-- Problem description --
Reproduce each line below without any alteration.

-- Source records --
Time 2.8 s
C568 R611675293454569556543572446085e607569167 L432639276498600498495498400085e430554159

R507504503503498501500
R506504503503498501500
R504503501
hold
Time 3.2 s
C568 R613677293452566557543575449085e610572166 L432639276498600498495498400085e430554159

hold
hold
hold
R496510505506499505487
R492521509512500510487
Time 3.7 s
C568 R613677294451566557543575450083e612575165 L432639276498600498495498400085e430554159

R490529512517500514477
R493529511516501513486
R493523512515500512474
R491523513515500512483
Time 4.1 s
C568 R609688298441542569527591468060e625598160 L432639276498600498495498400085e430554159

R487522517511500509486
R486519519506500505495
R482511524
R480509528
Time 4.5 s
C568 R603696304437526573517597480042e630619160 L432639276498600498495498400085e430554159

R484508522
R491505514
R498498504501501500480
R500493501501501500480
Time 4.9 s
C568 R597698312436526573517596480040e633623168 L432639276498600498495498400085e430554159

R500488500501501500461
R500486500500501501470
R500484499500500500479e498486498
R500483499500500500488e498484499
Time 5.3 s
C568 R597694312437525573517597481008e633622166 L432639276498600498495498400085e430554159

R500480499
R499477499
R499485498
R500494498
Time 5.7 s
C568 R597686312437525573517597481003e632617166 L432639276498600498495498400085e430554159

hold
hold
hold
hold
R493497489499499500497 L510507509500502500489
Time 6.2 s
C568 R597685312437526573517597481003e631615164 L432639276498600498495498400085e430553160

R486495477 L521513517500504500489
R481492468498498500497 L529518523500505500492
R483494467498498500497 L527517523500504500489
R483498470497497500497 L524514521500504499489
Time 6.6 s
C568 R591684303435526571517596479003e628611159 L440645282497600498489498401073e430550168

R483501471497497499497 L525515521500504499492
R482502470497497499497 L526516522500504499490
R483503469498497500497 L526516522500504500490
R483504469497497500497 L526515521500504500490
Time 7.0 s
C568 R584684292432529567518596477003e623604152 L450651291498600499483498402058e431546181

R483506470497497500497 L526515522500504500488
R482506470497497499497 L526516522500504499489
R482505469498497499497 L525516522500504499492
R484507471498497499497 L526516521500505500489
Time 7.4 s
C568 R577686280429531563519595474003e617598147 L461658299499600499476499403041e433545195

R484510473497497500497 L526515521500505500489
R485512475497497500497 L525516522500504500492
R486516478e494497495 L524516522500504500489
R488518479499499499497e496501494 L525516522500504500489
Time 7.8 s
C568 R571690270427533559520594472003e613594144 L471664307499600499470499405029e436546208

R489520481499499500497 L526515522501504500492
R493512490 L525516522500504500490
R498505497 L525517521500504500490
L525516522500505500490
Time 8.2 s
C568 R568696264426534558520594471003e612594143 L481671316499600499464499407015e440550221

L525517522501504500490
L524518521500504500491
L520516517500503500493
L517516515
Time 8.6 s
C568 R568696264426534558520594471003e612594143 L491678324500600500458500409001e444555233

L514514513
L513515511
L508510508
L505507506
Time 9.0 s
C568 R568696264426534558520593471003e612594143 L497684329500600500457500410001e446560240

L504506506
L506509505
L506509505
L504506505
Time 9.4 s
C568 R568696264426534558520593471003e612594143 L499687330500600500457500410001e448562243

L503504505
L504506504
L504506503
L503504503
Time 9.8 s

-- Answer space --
Time 2.8 s
C568 R611675293454569556543572446085e607569167 L432639276498600498495498400085e430554159

R507504503503498501500
R506504503503498501500
R504503501
hold
Time 3.2 s
C568 R613677293452566557543575449085e610572166 L432639276498600498495498400085e430554159

hold
hold
hold
R496510505506499505487
R492521509512500510487
Time 3.7 s
C568 R613677294451566557543575450083e612575165 L432639276498600498495498400085e430554159

R490529512517500514477
R493529511516501513486
R493523512515500512474
R491523513515500512483
Time 4.1 s
C568 R609688298441542569527591468060e625598160 L432639276498600498495498400085e430554159

R487522517511500509486
R486519519506500505495
R482511524
R480509528
Time 4.5 s
C568 R603696304437526573517597480042e630619160 L432639276498600498495498400085e430554159

R484508522
R491505514
R498498504501501500480
R500493501501501500480
Time 4.9 s
C568 R597698312436526573517596480040e633623168 L432639276498600498495498400085e430554159

R500488500501501500461
R500486500500501501470
R500484499500500500479e498486498
R500483499500500500488e498484499
Time 5.3 s
C568 R597694312437525573517597481008e633622166 L432639276498600498495498400085e430554159

R500480499
R499477499
R499485498
R500494498
Time 5.7 s
C568 R597686312437525573517597481003e632617166 L432639276498600498495498400085e430554159

hold
hold
hold
hold
R493497489499499500497 L510507509500502500489
Time 6.2 s
C568 R597685312437526573517597481003e631615164 L432639276498600498495498400085e430553160

R486495477 L521513517500504500489
R481492468498498500497 L529518523500505500492
R483494467498498500497 L527517523500504500489
R483498470497497500497 L524514521500504499489
Time 6.6 s
C568 R591684303435526571517596479003e628611159 L440645282497600498489498401073e430550168

R483501471497497499497 L525515521500504499492
R482502470497497499497 L526516522500504499490
R483503469498497500497 L526516522500504500490
R483504469497497500497 L526515521500504500490
Time 7.0 s
C568 R584684292432529567518596477003e623604152 L450651291498600499483498402058e431546181

R483506470497497500497 L526515522500504500488
R482506470497497499497 L526516522500504499489
R482505469498497499497 L525516522500504499492
R484507471498497499497 L526516521500505500489
Time 7.4 s
C568 R577686280429531563519595474003e617598147 L461658299499600499476499403041e433545195

R484510473497497500497 L526515521500505500489
R485512475497497500497 L525516522500504500492
R486516478e494497495 L524516522500504500489
R488518479499499499497e496501494 L525516522500504500489
Time 7.8 s
C568 R571690270427533559520594472003e613594144 L471664307499600499470499405029e436546208

R489520481499499500497 L526515522501504500492
R493512490 L525516522500504500490
R498505497 L525517521500504500490
L525516522500505500490
Time 8.2 s
C568 R568696264426534558520594471003e612594143 L481671316499600499464499407015e440550221

L525517522501504500490
L524518521500504500491
L520516517500503500493
L517516515
Time 8.6 s
C568 R568696264426534558520594471003e612594143 L491678324500600500458500409001e444555233

L514514513
L513515511
L508510508
L505507506
Time 9.0 s
C568 R568696264426534558520593471003e612594143 L497684329500600500457500410001e446560240

L504506506
L506509505
L506509505
L504506505
Time 9.4 s
C568 R568696264426534558520593471003e612594143 L499687330500600500457500410001e448562243

L503504505
L504506504
L504506503
L503504503
Time 9.8 s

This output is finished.